NASCAR has declared Chase Elliott the winner of Sunday’s Cup race after the cars of the top two finishers, Denny Hamlin and Kyle Busch, both failed post-race inspection.

“We were shocked to learn of the infraction that caused our two cars to fail NASCAR’s post-race technical inspection,” car owner Joe Gibbs said in a statement Sunday night. “We plan to review every part of the process that led to this situation.”

This is the first time since NASCAR instituted a disqualification policy in 2019 that a Cup winner has been disqualified.

The Associated Press reported that NASCAR believed the last time it disqualified an apparent winner was April 17, 1960, when Emanuel Zervakis’ victory at Wilson Speedway in North Carolina was thrown out because of an oversized fuel tank. Joe Weatherly was declared the winner of that race.

Hamlin was credited with 35th. Busch was credited with last in the 36-car field.

Joe Gibbs Racing can appeal the penalty. NBC Sports has reached out to a spokesperson for the team. The team has until 12 p.m. ET Monday to file an appeal. A hearing will be expedited and likely heard Wednesday of Thursday. It would be NASCAR’s goal to have the matter resolved before next Sunday’s Cup race at the Indianapolis Motor Speedway road course.

NASCAR found an issue with the front fascia of both cars, stating there was material there that should have not been.

Brad Moran, managing director of the Cup Series, told the media in Pocono that the issue discovered impacts the “aero of the vehicle.”

He also said that “there really is no reason why there was some material that was somewhere it shouldn’t have been. That does basically come down to a DQ.”

Moran said NASCAR would take both vehicles to the NASCAR R&D Center in Concord, North Carolina.

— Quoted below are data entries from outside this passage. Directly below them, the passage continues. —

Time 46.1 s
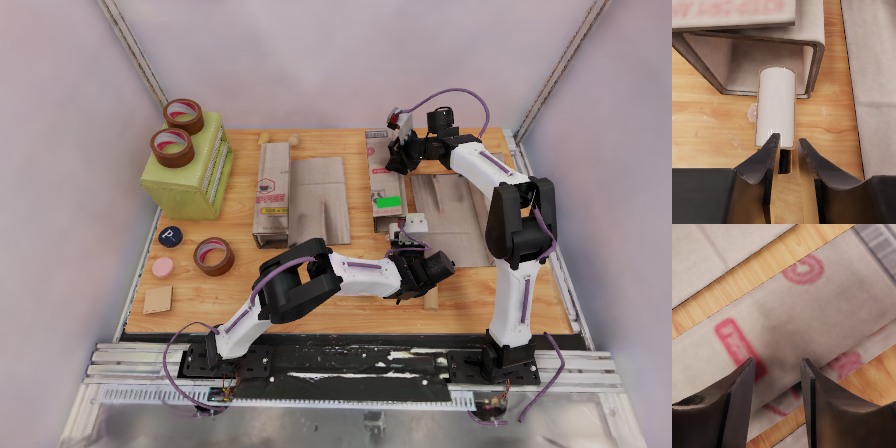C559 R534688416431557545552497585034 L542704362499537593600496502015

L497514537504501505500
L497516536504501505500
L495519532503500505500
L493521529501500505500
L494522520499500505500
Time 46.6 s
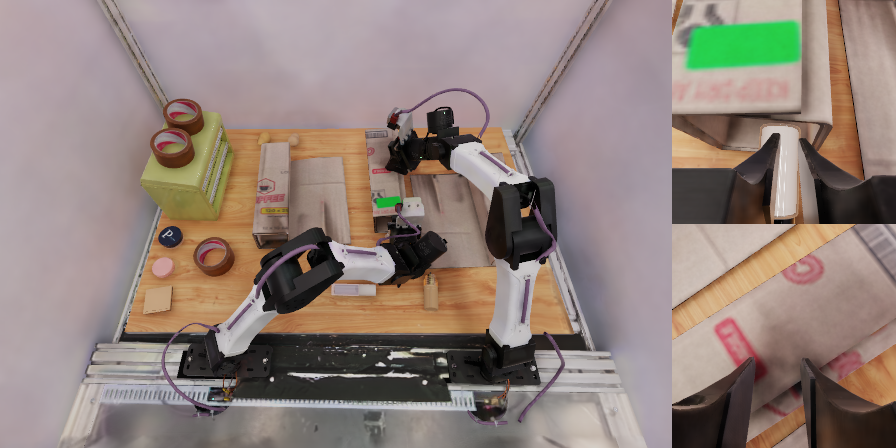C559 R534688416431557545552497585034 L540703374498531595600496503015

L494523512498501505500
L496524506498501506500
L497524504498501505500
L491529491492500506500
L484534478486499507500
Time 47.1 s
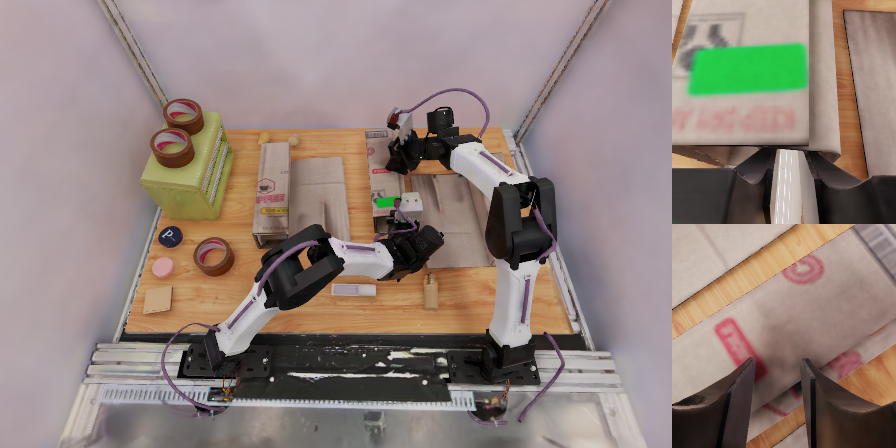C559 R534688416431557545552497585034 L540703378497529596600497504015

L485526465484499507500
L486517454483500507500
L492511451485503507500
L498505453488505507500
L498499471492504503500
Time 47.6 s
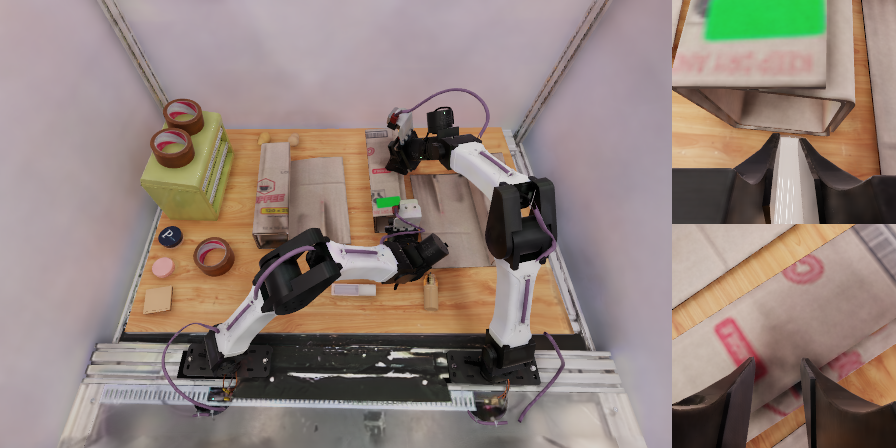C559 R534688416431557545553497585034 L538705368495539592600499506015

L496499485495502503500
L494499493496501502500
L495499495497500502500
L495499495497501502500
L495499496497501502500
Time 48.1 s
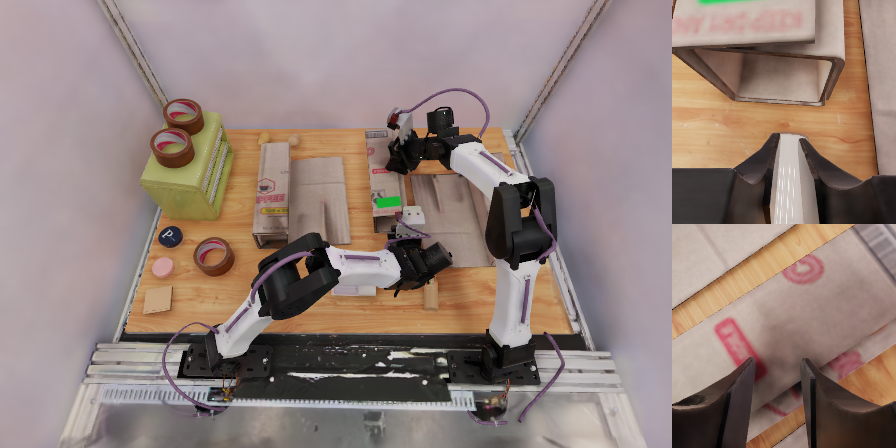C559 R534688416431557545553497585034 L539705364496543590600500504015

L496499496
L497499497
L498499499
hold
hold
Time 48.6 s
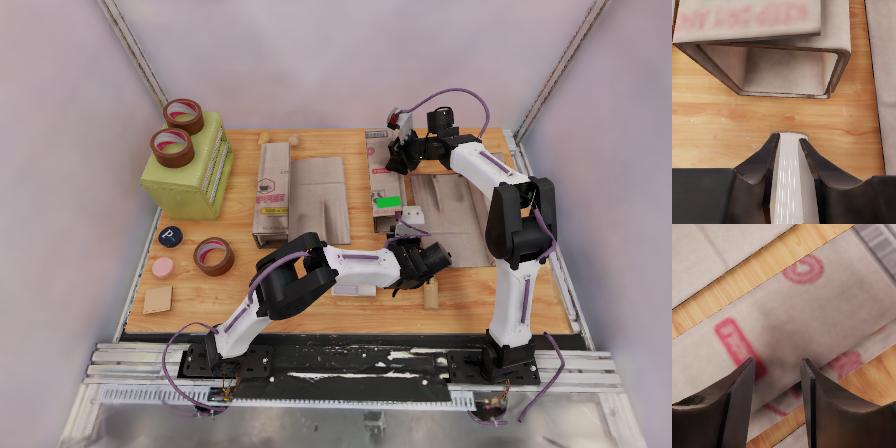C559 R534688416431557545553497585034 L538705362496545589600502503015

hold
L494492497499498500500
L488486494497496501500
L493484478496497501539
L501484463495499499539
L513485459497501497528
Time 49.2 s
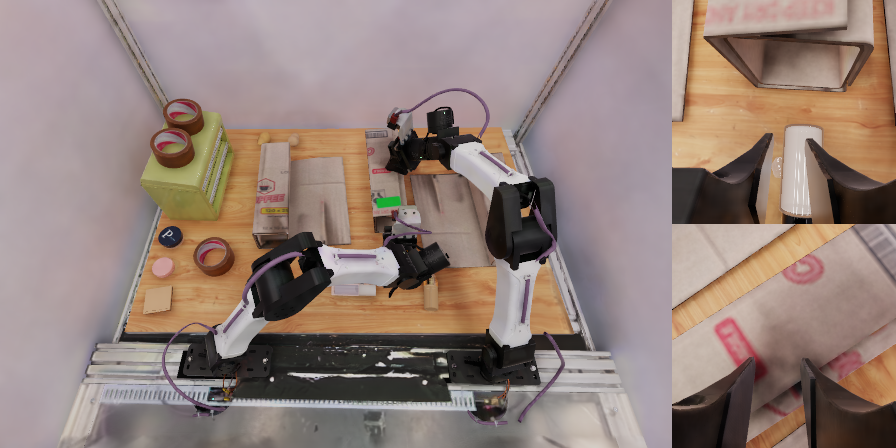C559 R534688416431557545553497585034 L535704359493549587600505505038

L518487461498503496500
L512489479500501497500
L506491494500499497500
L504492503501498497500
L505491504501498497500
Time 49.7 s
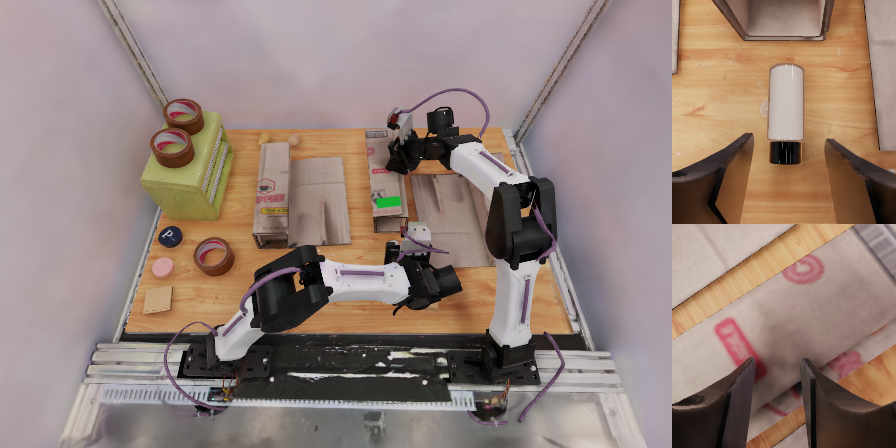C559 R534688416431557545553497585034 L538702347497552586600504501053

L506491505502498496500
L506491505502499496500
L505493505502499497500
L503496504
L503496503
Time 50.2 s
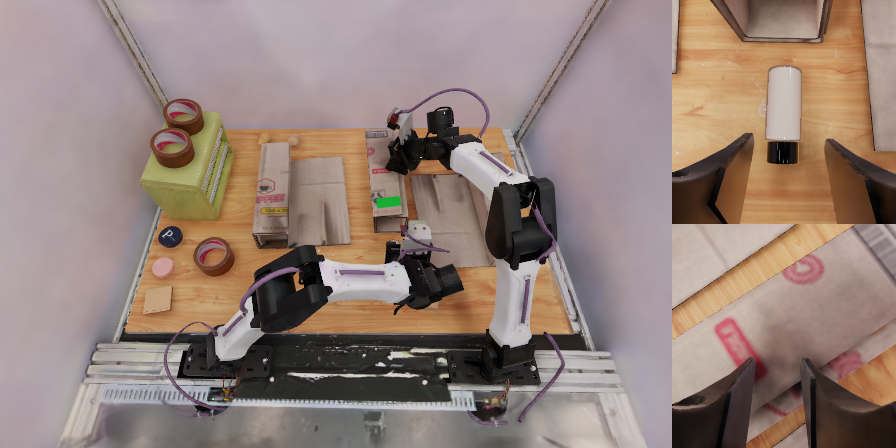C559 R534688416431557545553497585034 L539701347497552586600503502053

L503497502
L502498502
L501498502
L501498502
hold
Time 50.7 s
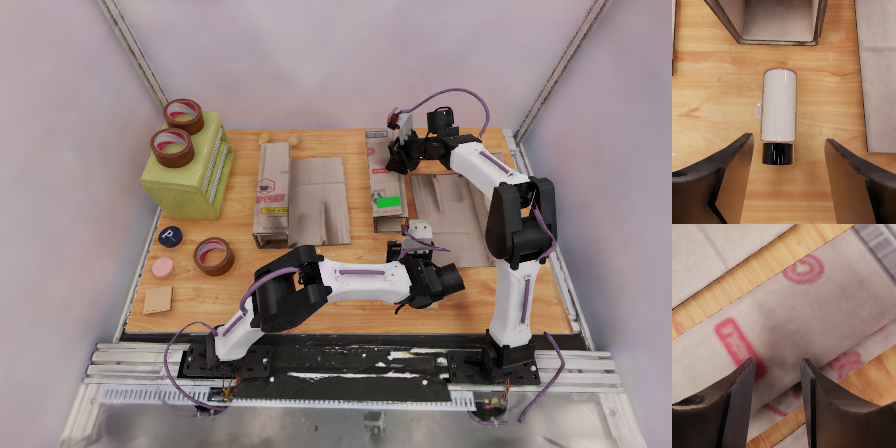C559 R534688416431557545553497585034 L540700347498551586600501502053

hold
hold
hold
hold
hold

The cars will be further inspected there.

NASCAR stated it could not go into many details because the penalty can be appealed.

NASCAR did state that this issue was found in post-race inspection because that is when NASCAR removes a portion of the car’s wrap as part of the teardown. NASCAR does not remove a car’s wrap in pre-race inspection.

The announcement was made about two hours after Hamlin crossed the finish line ahead of Busch.